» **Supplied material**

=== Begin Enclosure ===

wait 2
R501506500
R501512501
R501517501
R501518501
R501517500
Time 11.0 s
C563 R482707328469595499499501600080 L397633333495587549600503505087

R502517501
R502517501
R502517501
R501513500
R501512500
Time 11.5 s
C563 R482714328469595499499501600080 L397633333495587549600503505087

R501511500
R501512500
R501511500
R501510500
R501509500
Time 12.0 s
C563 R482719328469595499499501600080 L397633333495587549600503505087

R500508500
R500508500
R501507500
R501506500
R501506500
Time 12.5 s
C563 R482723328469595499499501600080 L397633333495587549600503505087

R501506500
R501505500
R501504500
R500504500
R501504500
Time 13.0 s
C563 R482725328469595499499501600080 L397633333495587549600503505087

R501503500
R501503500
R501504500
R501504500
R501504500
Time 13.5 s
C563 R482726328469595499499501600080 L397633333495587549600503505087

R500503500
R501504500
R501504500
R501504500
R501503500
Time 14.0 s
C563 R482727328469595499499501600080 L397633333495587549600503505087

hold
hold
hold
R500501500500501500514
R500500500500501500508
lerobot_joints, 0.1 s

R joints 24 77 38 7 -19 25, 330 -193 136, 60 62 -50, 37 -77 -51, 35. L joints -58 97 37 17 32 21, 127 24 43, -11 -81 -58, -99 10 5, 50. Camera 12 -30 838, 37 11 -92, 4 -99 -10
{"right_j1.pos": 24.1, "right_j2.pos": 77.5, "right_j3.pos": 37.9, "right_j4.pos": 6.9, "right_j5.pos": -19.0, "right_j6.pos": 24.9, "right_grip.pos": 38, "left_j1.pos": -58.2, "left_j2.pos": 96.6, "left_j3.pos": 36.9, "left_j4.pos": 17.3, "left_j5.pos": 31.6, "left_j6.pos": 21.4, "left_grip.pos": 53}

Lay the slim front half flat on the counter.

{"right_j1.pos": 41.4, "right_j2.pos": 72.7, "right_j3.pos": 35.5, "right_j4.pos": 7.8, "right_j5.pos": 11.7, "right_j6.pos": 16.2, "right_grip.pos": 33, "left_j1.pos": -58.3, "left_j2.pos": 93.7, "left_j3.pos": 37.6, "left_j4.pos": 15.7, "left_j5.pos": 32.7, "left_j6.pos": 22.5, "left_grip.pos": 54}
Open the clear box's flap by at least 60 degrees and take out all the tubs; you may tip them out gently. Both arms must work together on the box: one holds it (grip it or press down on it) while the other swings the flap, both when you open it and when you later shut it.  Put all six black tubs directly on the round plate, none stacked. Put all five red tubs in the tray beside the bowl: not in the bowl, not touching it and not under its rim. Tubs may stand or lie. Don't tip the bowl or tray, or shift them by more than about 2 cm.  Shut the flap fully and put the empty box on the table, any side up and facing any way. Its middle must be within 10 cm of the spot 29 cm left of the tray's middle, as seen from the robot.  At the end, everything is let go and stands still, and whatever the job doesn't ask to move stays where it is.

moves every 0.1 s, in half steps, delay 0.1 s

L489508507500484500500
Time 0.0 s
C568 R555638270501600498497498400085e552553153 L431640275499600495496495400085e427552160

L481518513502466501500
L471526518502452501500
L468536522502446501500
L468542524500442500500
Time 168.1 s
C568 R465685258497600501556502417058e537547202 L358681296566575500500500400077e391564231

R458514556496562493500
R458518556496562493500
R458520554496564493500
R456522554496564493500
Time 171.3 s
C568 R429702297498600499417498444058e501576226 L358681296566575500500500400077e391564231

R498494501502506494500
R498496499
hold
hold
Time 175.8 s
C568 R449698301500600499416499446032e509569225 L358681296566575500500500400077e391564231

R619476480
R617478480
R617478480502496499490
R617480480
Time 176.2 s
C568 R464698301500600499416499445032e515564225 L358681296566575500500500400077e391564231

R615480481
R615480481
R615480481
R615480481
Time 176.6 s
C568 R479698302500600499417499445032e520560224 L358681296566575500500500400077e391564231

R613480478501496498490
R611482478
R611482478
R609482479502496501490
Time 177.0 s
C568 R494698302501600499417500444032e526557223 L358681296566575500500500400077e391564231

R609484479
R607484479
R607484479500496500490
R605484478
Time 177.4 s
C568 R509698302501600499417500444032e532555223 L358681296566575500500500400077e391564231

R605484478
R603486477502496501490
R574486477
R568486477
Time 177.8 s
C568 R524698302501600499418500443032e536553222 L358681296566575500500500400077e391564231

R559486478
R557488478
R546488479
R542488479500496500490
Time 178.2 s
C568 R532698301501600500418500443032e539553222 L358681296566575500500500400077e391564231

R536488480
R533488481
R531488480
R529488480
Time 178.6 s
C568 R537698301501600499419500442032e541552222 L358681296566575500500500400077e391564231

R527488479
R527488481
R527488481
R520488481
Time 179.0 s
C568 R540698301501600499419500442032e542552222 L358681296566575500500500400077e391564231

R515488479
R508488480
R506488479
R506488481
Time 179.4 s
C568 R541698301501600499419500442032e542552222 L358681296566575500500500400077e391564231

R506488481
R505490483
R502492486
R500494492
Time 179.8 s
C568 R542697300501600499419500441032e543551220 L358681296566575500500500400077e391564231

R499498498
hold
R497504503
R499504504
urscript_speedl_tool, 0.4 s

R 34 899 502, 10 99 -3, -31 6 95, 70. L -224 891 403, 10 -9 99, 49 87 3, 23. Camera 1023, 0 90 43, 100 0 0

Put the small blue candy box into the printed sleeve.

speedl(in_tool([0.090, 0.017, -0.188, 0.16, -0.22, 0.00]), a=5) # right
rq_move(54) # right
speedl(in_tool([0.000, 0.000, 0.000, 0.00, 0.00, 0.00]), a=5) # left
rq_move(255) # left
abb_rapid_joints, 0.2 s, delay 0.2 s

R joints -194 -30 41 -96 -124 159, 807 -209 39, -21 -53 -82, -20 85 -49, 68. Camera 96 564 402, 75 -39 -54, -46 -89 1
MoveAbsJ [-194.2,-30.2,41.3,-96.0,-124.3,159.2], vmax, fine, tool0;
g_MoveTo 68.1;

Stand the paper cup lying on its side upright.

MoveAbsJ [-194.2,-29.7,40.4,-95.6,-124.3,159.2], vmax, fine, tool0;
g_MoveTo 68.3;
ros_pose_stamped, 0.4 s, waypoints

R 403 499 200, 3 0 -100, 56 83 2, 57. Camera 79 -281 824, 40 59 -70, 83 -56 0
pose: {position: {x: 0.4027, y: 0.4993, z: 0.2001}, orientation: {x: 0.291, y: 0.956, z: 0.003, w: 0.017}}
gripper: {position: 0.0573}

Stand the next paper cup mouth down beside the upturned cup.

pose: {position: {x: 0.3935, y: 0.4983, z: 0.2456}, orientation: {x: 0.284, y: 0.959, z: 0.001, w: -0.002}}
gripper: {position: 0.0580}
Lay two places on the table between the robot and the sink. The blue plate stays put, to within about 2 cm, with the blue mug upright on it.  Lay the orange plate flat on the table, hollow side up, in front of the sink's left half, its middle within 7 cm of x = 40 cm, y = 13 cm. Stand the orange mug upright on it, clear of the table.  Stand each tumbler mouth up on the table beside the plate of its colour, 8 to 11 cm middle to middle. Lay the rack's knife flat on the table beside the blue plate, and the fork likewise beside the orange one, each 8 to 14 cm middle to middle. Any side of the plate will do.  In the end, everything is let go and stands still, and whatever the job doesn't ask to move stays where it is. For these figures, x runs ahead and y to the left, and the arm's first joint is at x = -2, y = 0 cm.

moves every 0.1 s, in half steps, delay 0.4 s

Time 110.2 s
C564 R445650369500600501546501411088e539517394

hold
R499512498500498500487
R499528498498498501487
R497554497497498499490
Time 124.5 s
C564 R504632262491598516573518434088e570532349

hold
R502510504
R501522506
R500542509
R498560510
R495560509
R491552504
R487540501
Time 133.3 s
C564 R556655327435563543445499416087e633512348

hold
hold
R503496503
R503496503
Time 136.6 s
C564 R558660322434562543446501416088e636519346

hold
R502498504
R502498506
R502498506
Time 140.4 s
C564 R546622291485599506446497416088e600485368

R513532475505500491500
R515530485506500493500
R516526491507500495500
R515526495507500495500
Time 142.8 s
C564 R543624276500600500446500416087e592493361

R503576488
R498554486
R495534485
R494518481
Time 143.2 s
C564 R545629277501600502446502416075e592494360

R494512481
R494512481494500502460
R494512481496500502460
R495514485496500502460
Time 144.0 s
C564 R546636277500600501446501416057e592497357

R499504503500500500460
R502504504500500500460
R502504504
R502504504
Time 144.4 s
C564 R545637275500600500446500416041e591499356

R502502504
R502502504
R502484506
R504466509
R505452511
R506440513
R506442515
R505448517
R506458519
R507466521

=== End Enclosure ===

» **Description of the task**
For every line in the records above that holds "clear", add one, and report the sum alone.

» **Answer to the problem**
2